6月7日は「世界食品安全の日」――食品工場・飲食店・給食現場で見直したい食品衛生の基本

衛生関連情報, 食中毒

毎年6月7日は、国際連合が定める「世界食品安全の日」です。食品安全は、行政や大手メーカーだけの課題ではなく、食品を扱うすべての現場に関わるテーマです。食品工場、飲食店、給食現場などでも、この日をきっかけに日々の衛生管理を見直す機会にしやすいテーマといえます。

食品衛生というと、手洗いや清掃、温度管理など、それぞれの項目を個別に考えがちです。しかし実際の現場では、原材料の受入れから保管、調理、盛り付け、提供、記録確認までがつながっています。だからこそ、6月7日の「世界食品安全の日」は、現場全体の流れを改めて見直すきっかけにもなります。

世界食品安全の日は、食品事業者にとっての確認日でもある

食品工場で手洗い前の衛生確認を行う様子

2026年のテーマは、「From burden to solutions – safe food everywhere(課題から解決へ ― どこでも安全な食品を)」です。食品安全の課題を知るだけでなく、現場で実行できる対策へつなげていく視点が重視されています。

食品事業者にとっては、衛生管理計画や手順書があるかどうかだけでなく、それが現場で続いているか、共有されているか、忙しい時間帯でも守れる形になっているかを確認することが大切です。ポスター掲示や周知だけで終わらせず、実際の運用を見直す日にすると、より実務につながりやすくなります。

現場で見直したい基本は「5つの鍵」に集約できる

食品安全の基本を表す衛生管理イメージ

食品安全の基本は、業種が違っても大きくは共通しています。清潔に保つこと、生の食品と加熱済みの食品を分けること、十分に加熱すること、安全な温度で保つこと、安全な水や原材料を使うことは、どの現場でも土台になる考え方です。

食品工場では製造工程ごとの衛生管理、飲食店では仕込みから提供までの動線管理、病院や介護施設の給食現場では大量調理や配膳時の管理など、細かな違いはあります。それでも、手洗い、交差汚染防止、加熱、温度管理、清掃、記録確認という基本は共通しています。

HACCP運用で確認したいのは「決めたことが続いているか」

HACCP運用では、衛生管理計画を作成して終わりではなく、実施し、記録し、見直していくことが基本になります。
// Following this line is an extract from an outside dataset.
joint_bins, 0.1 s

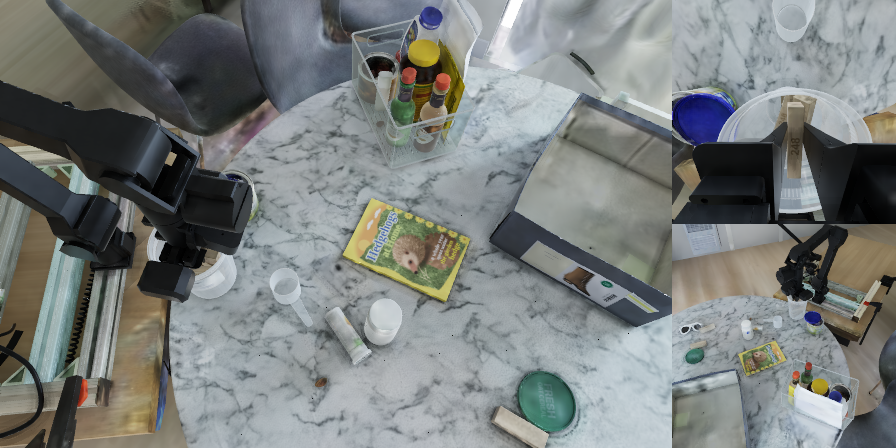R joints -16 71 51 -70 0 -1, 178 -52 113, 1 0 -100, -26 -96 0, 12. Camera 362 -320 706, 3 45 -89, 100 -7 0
手洗い、冷蔵・冷凍温度の確認、加熱温度の確認、器具の洗浄・消毒、原材料と製品の動線分離などは、日々の確認が積み重なって初めて意味を持ちます。

そのため、確認したいのは「ルールがあるか」だけではありません。現場でそのルールが共有されているか、記録が形だけになっていないか、新人や短時間勤務のスタッフにも伝わっているか、備品不足や設備不良が放置されていないかといった点まで見ていくことが大切です。

6月のタイミングで見直したい確認ポイント

現場の衛生管理ポイントを確認するイメージ

気温が上がりやすい6月は、食品衛生の基本を見直すタイミングとしても適しています。冷蔵庫・冷凍庫の温度確認、食材や製品の保管状態、加熱後の放冷や保温、作業場の清掃・乾燥状態、手洗い設備の備品不足がないかなどは、改めて点検しやすい項目です。
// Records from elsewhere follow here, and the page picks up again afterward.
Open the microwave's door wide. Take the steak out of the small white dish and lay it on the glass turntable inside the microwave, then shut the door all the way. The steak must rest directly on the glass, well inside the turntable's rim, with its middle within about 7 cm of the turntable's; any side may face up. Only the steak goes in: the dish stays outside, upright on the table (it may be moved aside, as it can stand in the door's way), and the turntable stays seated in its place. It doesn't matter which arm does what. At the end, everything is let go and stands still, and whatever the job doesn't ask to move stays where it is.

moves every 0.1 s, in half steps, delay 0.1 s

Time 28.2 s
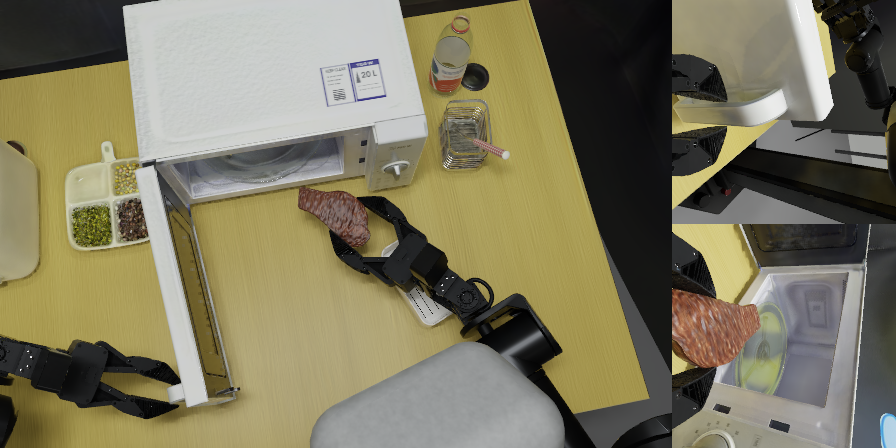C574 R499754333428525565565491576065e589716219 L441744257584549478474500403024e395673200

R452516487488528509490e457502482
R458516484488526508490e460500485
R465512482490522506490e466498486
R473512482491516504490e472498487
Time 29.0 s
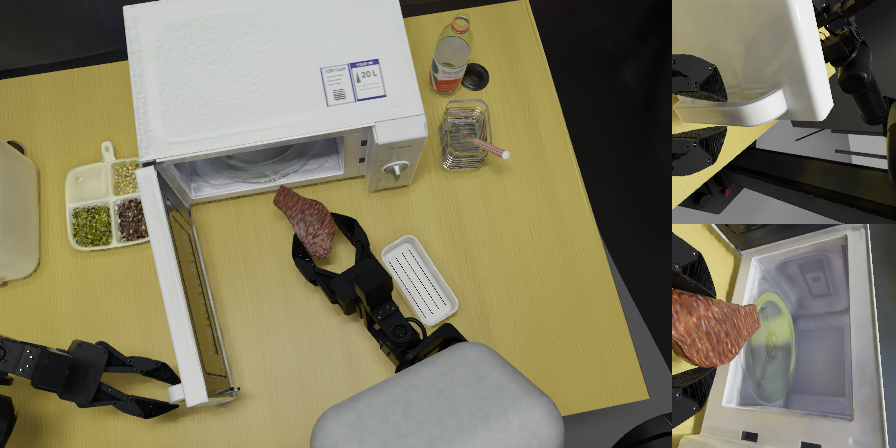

また、手洗い、手袋交換、器具の使い分け、原材料と製品の動線、記録表の運用など、日常的に行っている内容ほど、慣れによって抜けやすくなることがあります。世界食品安全の日を、現場教育や点検のきっかけとして使うことで、基本の再確認につなげやすくなります。

まとめ

6月7日の「世界食品安全の日」は、食品安全への関心を高める日であると同時に、食品工場、飲食店、給食現場などで日々行っている衛生管理を見直すきっかけにもなります。手洗い、交差汚染防止、加熱、温度管理、清掃、記録確認といった基本を改めて確認することで、現場の再現性や継続性を高めやすくなります。

まずは大きな変更を考える前に、今あるルールが現場で無理なく続いているかを見直すことが大切です。この機会に、自社や自施設の食品衛生管理の基本が、日々の運用として定着しているかを確認してみてはいかがでしょうか。